To create an effective small business email marketing strategy, a small business owner needs to know:
Typically, email marketing involves sending promotional and informational content directly to prospective and current leads. The ultimate goal, of course, is to generate/nurture leads and drive sales. Email marketing can also build customer relationships and keep customers engaged with your brand between purchases.
What You Need to Know About Email Marketing
The 5 Ts of an Email Marketing Strategy
1 – Tease to Captivate
It is important to capture their attention from the beginning by creating a catchy subject line that teases the subject matter. It would be best if you tease, not taunt, or bait your reader into opening the email. To maintain credibility with your customers, you must deliver on the promise in the subject line.
From there, you can continue teasing them with the body of the email. Marketing emails are meant to entice the readers into taking action to click a link that expands on the content further. As tempting as it is to put all the relevant information in that initial email, that is not its purpose. The purpose of the email is to drive further engagement, and to achieve that; you need to remember that sometimes less is more.
Plus, no one ever reads long, copy-dense emails. Most people scan their emails for valuable information.
2 – Target to Resonate
Email marketing is effective because it is a more personal and direct means of communication. The more personalized the content, the more successful your email will be. When designing your email campaigns, use the information you gather from your contacts to guide your content.
That is not entirely true before you start making an excuse that you only have their email, which isn’t much to go on. How did you receive their email? Did they sign up for your newsletter? Did they enter their email to receive a gift? If so, what gift did they want badly enough to submit their email?
This information is a great starting point for segmenting your email list and tagging your email contacts. It gives you enough insights to determine which campaigns fit your contact’s interests. From there, use their responses (or lack of response) to guide them toward more targeted marketing campaigns.
If someone comes to your travel website looking for more information on European train travel, they will not likely engage with an email offering a special deal on flights to Asia. But if you send them tips on booking flights to Europe, that is likely to pique their interest.
3 – Teach to Build Trust
One of the goals of email marketing is to build and maintain meaningful relationships with your customers. You cannot do this if you only send emails promoting products or special offers. Breaking up promotional emails with content that allows you to engage with your customers is important. Educational or informative emails are a fantastic way to do this.
Providing relevant and engaging educational content keeps your customers engaged with your product or service indirectly. If your product is a juicer, write a blog post with various juicing recipes and send an email teasing the content of that blog post. If you manage a travel agency, send an email with tips for booking cheap flights to Asia.
4 – Test to Tweak Your Strategy
Remember that you are not married to a single idea when creating email designs.

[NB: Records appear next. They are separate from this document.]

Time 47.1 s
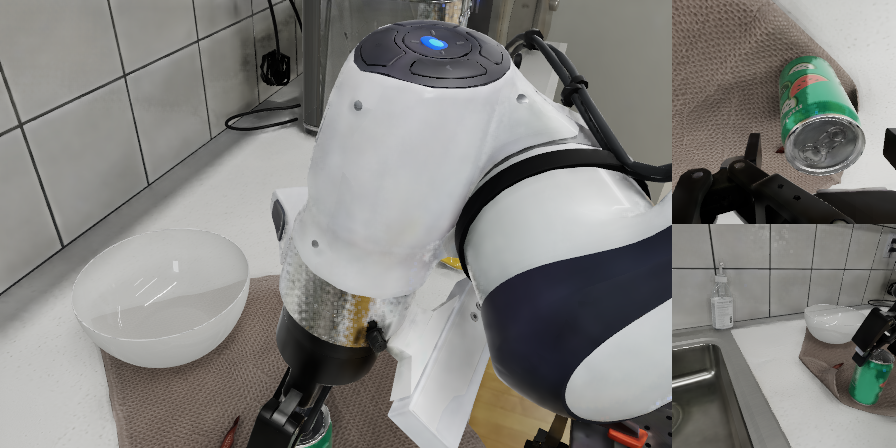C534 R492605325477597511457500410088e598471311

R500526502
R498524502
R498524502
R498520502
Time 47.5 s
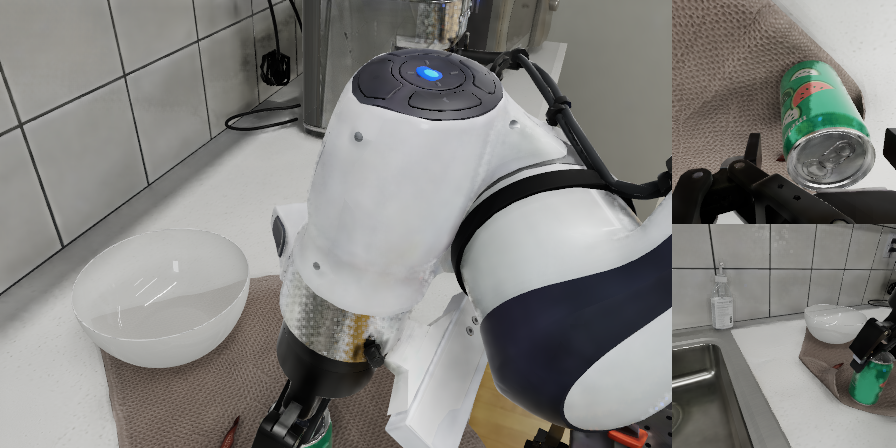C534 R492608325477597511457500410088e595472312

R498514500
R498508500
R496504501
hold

You can test various subject lines, hero images, layouts, and color choices. It’s important to test the waters even when it might seem easier to pick only one option and stick with it. Email marketing has a low cost and quick response time. You can try multiple designs and test what works best with your target audience.
5 – Track to Enhance Email Marketing Strategy
It may seem obvious, but it’s worth mentioning that any campaign’s engagement level should be measured and tracked to help refine future campaigns. You may be tempted to track sales, but tracking engagement will give you a more comprehensive understanding of what content your customers are connecting with and what isn’t. Not every email is designed to drive sales, but every email can provide insight into how your customer thinks and feels about your product, service, or content.
Tracking engagement will also reveal how customers are consuming the content itself. Do clicks decline the further they are down the email? Are your customers more likely to open an email with a question in the subject line or an enticing fact? Do your customers respond to long, thorough emails or prefer short, simple ones? Tracking campaign engagement will help you answer these types of questions.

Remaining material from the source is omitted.